The LDA model has the lowest error rate the Gaussian model is correct, since it approximates the Bayes classifier. However, misclassifications can still happen, and a good way to visualize them is through a confusion matrix. The probability threshold can also be tweaked to reduce the error rates for incorrect classification to a single class.

The ROC (Receiver Operating Characteristics) curve is a popular graphic for simultaneously displaying the two types of errors for all possible thresholds. An ideal ROC curve will hug the top left corner, so the larger the AUC (Area Under Curve) the better the classifier. The overall performance of a classifier, summarized over all possible thresholds, is given by this value.

Varying the classifier threshold also changes its true positive and false negative rate. These are also called the sensitivity, and 1 - specificity of the classifier.

Quadratic Discriminant Analysis

In LDA with multiple predictors, we assumed that observations are drawn from a multivariate Gaussian distribution with a class-specific mean vector and a common covariance matrix. Quadratic Discriminant Analysis (QDA) assumes that each class has its own covariance matrix. Under this assumption, the Bayes classifier assigns an observation \(X = x\) to the class for which:

\begin{equation} \partial_k(x) = -\frac{1}{2}(x-\mu_k)^T \Sigma_k^{-1}(x - \mu_k) - \frac{1}{2} \log |\Sigma_k| + \log \pi_k \end{equation}

When would one prefer LDA to QDA, or vice-versa? The answer lies in the bias-variance trade-off. When there are \(p\) predictors, estimating a covariance matrix requires estimating \(p(p+1)/2\) variables. In QDA with \(K\) predictors, we need to estimate \(Kp(p+1)/2\) parameters, which can quickly get big. Hence LDA is much less flexible, and has a lower variance. On the other hand, if the assumption of a common covariance matrix is bad, then LDA will perform poorly.

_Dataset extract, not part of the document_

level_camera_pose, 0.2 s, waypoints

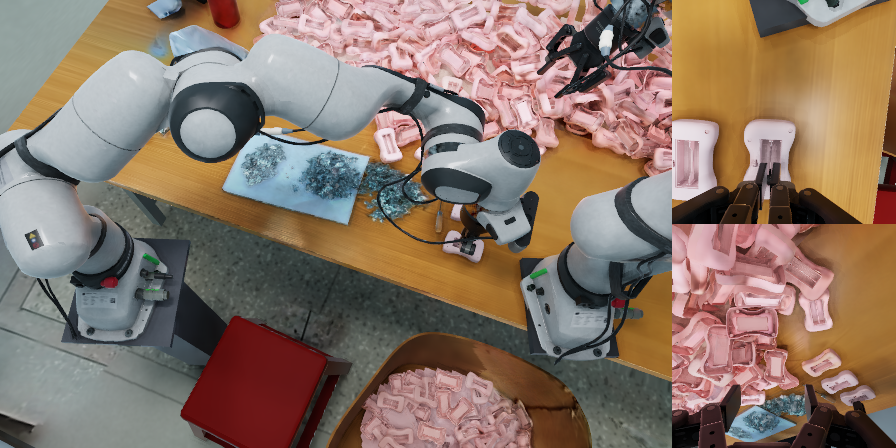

Comparison of Classification Methods

Logistic Regression and LDA produce linear decision boundaries. The only difference between the two approaches is that in logistic regression the coefficients are estimated using maximum likelihood, while in LDA the coefficients are approximated via the estimated mean and variance from a normal distribution.

Since logistic regression and LDA differ only in their fitting procedures, one might expect the two approaches to give similar results. Logistic regression can outperform LDA if the Gaussian assumptions are not met. On the other hand, LDA can show improvements over logistic regression if they are.

KNN takes a completely different approach from the classifiers seen in this chapter. In order to make a prediction for an observation \(X = x\) , the \(K\) training observations that are closest to \(x\) are identified. Then \(X\) is assigned to the class to which the plurality of these observations belong. Hence KNN is a completely non-parametric approach: no assumptions are made about the shape of the decision boundary. KNN does not tell us which predictors are important, but can outperform LDA and logistic regression if the decision boundary is highly non-linear.

Though not as flexible as the KNN, QDA can perform better in the presence of a limited number of training observations, because it does make some assumptions about the form of the decision boundary.

Reference Textbooks

An introduction to statistical learning (James et al., n.d.)
Understanding Machine Learning (Shalev-Shwartz and Ben-David, n.d.)

Bibliography

James, Gareth, Daniela Witten, Trevor Hastie, and Robert Tibshirani. n.d. An Introduction to Statistical Learning. Vol. 112. Springer.

Shalev-Shwartz, Shai, and Shai Ben-David. n.d. Understanding Machine Learning: From Theory to Algorithms. Cambridge university press.